Feminist, Pinay, coffee lover, boba aficionado and pop culture enthusiast. Current graduate student in Peace and Conflict Studies. Dwelling in the rainy city of Portland, Oregon but always California dreaming. You can also read more of her articles at

4 replies on “On The Love And Life We Think We Deserve”

One of the biggest lessons I’ve learned from Persephone is not to judge. Or at least, not to assume. And to know that everyone and their circumstances are different. We all do things at our own pace and in our own way, we all have different ambitions and desires. What’s right for you friend may very well not be right for you, but then, you’re not the same person.

I just want to be clear that I’m not passing judgement on my friend and rather I’m more reflecting on her experiences as someone that is a significant person in my life.

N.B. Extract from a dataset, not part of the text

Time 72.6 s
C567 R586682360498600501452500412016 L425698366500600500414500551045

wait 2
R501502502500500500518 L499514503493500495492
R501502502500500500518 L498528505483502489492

I wanted to highlight what she’s going through because I think it touches on a common narrative that especially women, go through. So I wanted to humanize that narrative. By applying my thoughts and my experiences I’m more so acknowledging that there is a spectrum of choices and roles and careers that we can choose from and that’s the beauty of this whole thing. She’s choosing to be married. I’m choosing partnership and career. And both of those trajectories are ok.

With cases like this I hope they are the exception, because yes, I as well want a happy ending. And I know there are people out there who don’t want more out of life than husband and wife, so I shouldn’t view them as different of less because that’s not what I want.

Still’s tough not to judge on first sight.

Yeah the goal here is to definitely NOT judge people for what they want to do right? I’m not judging her. I’m reflecting on her decisions and her aspirations. I’m reflecting on her goals in life. I’m reflecting on the experiences I’ve gone through with her and what she’s shared with me from her past. I didn’t mention this in the article, but she’s also an international student so there is definitely this sense of urgency of what she will do to stay in the country after she’s done with school. I do think she’s marrying for love, not for citizenship. I do think it’s rushed, given the fact that I know her history of relationships. I also know that she falls in love quickly. So, this article is more of a reflection on a common narrative for heterosexual women on the choices we can make in our lives – there’s so many, and yet sometimes there aren’t enough. I also hope there’s a happy ending here, because that’s all I want for her.